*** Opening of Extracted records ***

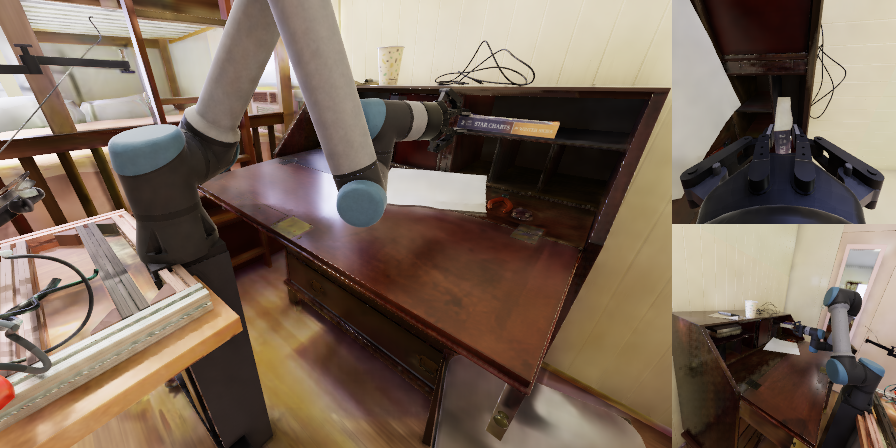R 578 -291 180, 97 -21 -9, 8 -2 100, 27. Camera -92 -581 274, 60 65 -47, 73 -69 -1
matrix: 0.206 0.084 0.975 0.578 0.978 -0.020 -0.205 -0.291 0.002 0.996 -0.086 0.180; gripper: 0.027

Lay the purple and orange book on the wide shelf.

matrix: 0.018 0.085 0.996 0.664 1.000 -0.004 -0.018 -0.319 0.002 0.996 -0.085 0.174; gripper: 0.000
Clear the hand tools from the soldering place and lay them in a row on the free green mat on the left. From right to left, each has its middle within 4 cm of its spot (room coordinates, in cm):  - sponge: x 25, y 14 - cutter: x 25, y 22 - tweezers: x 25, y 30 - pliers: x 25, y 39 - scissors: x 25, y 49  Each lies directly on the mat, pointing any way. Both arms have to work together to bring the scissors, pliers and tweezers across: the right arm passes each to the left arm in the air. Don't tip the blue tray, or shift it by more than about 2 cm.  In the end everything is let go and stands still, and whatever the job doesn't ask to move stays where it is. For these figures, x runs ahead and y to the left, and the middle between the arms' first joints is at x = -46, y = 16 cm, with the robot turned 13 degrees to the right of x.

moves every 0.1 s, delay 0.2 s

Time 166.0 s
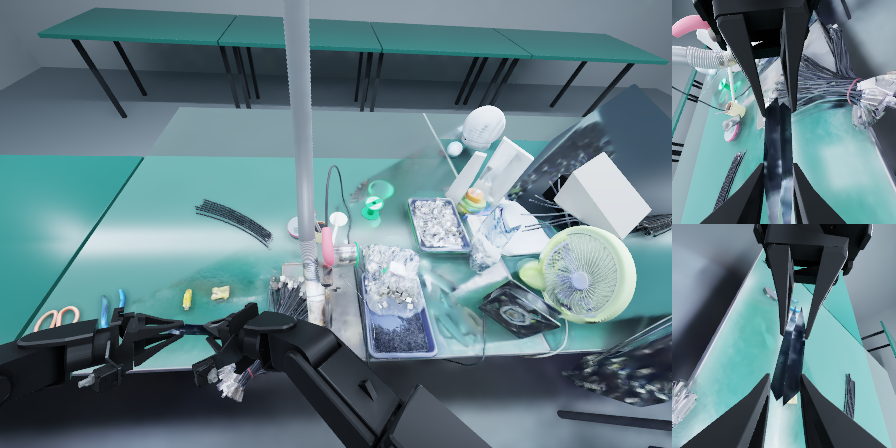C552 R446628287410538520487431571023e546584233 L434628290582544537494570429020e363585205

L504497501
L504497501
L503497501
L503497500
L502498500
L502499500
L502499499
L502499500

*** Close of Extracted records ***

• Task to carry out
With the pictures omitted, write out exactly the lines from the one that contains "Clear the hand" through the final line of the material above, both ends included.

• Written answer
Clear the hand tools from the soldering place and lay them in a row on the free green mat on the left. From right to left, each has its middle within 4 cm of its spot (room coordinates, in cm):  - sponge: x 25, y 14 - cutter: x 25, y 22 - tweezers: x 25, y 30 - pliers: x 25, y 39 - scissors: x 25, y 49  Each lies directly on the mat, pointing any way. Both arms have to work together to bring the scissors, pliers and tweezers across: the right arm passes each to the left arm in the air. Don't tip the blue tray, or shift it by more than about 2 cm.  In the end everything is let go and stands still, and whatever the job doesn't ask to move stays where it is. For these figures, x runs ahead and y to the left, and the middle between the arms' first joints is at x = -46, y = 16 cm, with the robot turned 13 degrees to the right of x.

moves every 0.1 s, delay 0.2 s

Time 166.0 s
C552 R446628287410538520487431571023e546584233 L434628290582544537494570429020e363585205

L504497501
L504497501
L503497501
L503497500
L502498500
L502499500
L502499499
L502499500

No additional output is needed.